Key Concepts Explained Simply¶

The Core Idea¶

Start with a language model and a set of tool APIs
For each training example, have the model propose positions where an API call might help
Execute each proposed call and get the result
Compare the model's loss on future tokens with vs. without the tool result
Keep only the API calls that reduced loss — the tool genuinely helped
Fine-tune the model on this filtered data

Why Self-Supervision Works¶

The key insight: if inserting a calculator result like [Calculator(3.7 * 8.2) → 30.34] into the text makes the model better at predicting the next word, then the calculator call was useful. If the model already knew the answer, the tool call adds no value and is filtered out.

API Call Format¶

Tool calls are embedded as special tokens in the text:

The population of Paris is [QA("population of Paris") → 2.16 million] approximately 2 million.
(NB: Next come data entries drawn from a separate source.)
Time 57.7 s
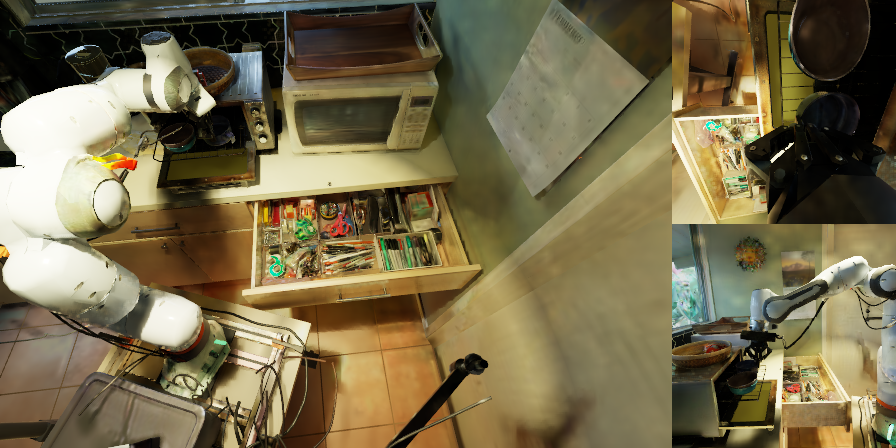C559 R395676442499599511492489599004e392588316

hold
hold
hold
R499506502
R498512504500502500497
The model learns to generate the [API_NAME(input) tokens, and the → result] is provided by executing the API.

The Math — Explained Step by Step¶

Counterfactual Filtering¶

For a candidate API call at position \(i\) with result \(o\):

\[ \Delta \mathcal{L} = \mathcal{L}_{\text{LM}}(x_{i+1:} \mid x_{:i}) - \mathcal{L}_{\text{LM}}(x_{i+1:} \mid x_{:i}, o) \]

Breaking it down:

\(\mathcal{L}_{\text{LM}}(x_{i+1:} \mid x_{:i})\): Loss on future tokens without the tool result
\(\mathcal{L}_{\text{LM}}(x_{i+1:} \mid x_{:i}, o)\): Loss on future tokens with the tool result inserted
Keep the call if \(\Delta \mathcal{L} > \tau\) (threshold, e.g., 0) — the tool helped predict future text

This is a counterfactual test: would the model have been better off if it had called this tool?

When to Insert API Calls¶

The model is prompted with examples showing API calls. It generates candidates by sampling positions where it would insert [API_NAME(:

\[ P(\text{API call at position } i) = P_\theta(\text{[API\_NAME(} \mid x_{:i}) \]

Positions with high probability of generating the API token are candidate insertion points.

Training Loss¶

After filtering, the model is fine-tuned on the augmented data:

\[ \mathcal{L} = -\sum_{t} \log P_\theta(x_t \mid x_{<t}) \]

where the training text now includes the API call tokens [API(input) → result] at selected positions.

Python Implementation¶

import numpy as np


class Tool:
    """Base class for a tool/API."""

    def __init__(self, name):
        self.name = name

    def execute(self, query):
        raise NotImplementedError


class Calculator(Tool):
    def __init__(self):
        super().__init__("Calculator")

    def execute(self, expression):
        try:
            result = eval(expression, {"__builtins__": {}})
            return str(result)
        except Exception:
            return "Error"


class QATool(Tool):
    def __init__(self, knowledge):
        super().__init__("QA")
        self.knowledge = knowledge

    def execute(self, question):
        question_lower = question.lower()
        for key, value in self.knowledge.items():
            if key in question_lower:
                return value
        return "Unknown"


class Calendar(Tool):
    def __init__(self):
        super().__init__("Calendar")

    def execute(self, query):
        return "2026-04-05"  # Simplified


def compute_loss_with_tool(text_tokens, tool_result_tokens, position,
                           base_logprobs, augmented_logprobs):
    """
    Compare loss with and without tool result insertion.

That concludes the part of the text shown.